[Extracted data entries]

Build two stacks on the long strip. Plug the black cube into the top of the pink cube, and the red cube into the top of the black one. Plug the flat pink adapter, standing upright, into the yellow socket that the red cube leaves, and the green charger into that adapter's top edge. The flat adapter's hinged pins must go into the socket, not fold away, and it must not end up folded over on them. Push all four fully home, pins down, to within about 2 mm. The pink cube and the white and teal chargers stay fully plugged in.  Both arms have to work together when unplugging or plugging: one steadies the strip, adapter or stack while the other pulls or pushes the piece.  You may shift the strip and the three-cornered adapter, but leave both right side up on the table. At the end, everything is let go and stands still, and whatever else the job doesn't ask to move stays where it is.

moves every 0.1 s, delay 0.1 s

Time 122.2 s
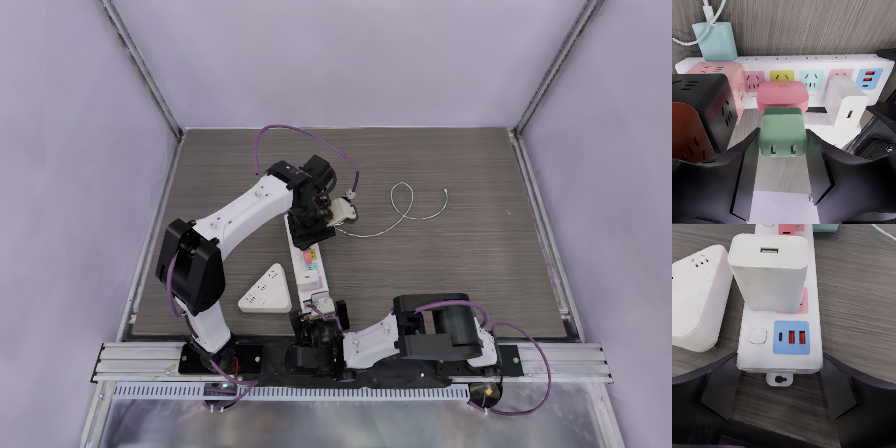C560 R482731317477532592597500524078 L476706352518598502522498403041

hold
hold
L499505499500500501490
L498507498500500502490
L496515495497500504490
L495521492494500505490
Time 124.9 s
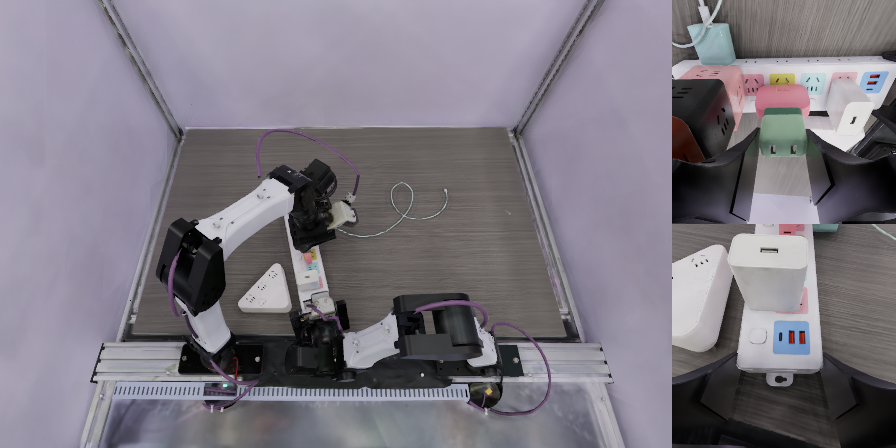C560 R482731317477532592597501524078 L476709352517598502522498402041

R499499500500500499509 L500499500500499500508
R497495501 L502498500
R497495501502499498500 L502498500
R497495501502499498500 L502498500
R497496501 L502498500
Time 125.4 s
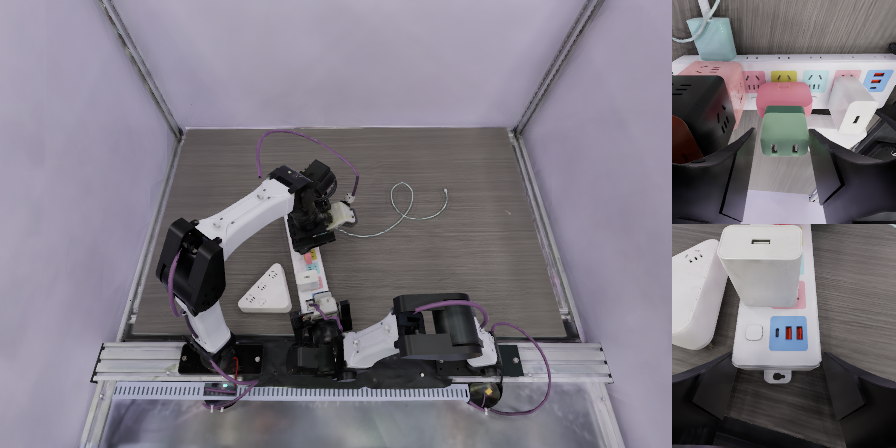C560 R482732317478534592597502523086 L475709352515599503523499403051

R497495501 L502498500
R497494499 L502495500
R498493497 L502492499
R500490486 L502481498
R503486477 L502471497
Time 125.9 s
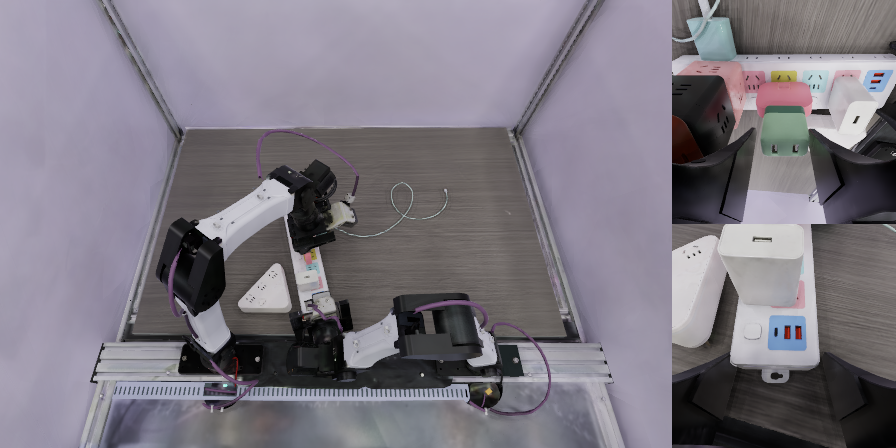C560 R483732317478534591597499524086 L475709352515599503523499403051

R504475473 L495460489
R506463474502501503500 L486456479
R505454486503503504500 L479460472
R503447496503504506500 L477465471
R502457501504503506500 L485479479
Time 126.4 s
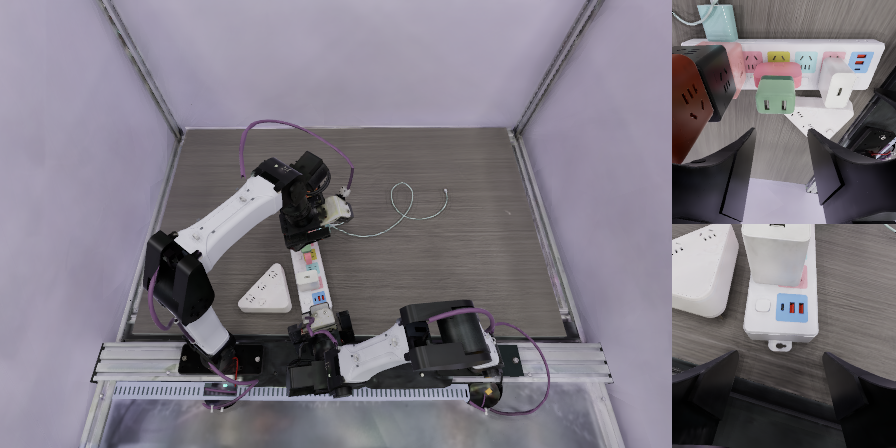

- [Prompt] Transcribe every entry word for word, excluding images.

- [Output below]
Build two stacks on the long strip. Plug the black cube into the top of the pink cube, and the red cube into the top of the black one. Plug the flat pink adapter, standing upright, into the yellow socket that the red cube leaves, and the green charger into that adapter's top edge. The flat adapter's hinged pins must go into the socket, not fold away, and it must not end up folded over on them. Push all four fully home, pins down, to within about 2 mm. The pink cube and the white and teal chargers stay fully plugged in.  Both arms have to work together when unplugging or plugging: one steadies the strip, adapter or stack while the other pulls or pushes the piece.  You may shift the strip and the three-cornered adapter, but leave both right side up on the table. At the end, everything is let go and stands still, and whatever else the job doesn't ask to move stays where it is.

moves every 0.1 s, delay 0.1 s

Time 122.2 s
C560 R482731317477532592597500524078 L476706352518598502522498403041

hold
hold
L499505499500500501490
L498507498500500502490
L496515495497500504490
L495521492494500505490
Time 124.9 s
C560 R482731317477532592597501524078 L476709352517598502522498402041

R499499500500500499509 L500499500500499500508
R497495501 L502498500
R497495501502499498500 L502498500
R497495501502499498500 L502498500
R497496501 L502498500
Time 125.4 s
C560 R482732317478534592597502523086 L475709352515599503523499403051

R497495501 L502498500
R497494499 L502495500
R498493497 L502492499
R500490486 L502481498
R503486477 L502471497
Time 125.9 s
C560 R483732317478534591597499524086 L475709352515599503523499403051

R504475473 L495460489
R506463474502501503500 L486456479
R505454486503503504500 L479460472
R503447496503504506500 L477465471
R502457501504503506500 L485479479
Time 126.4 s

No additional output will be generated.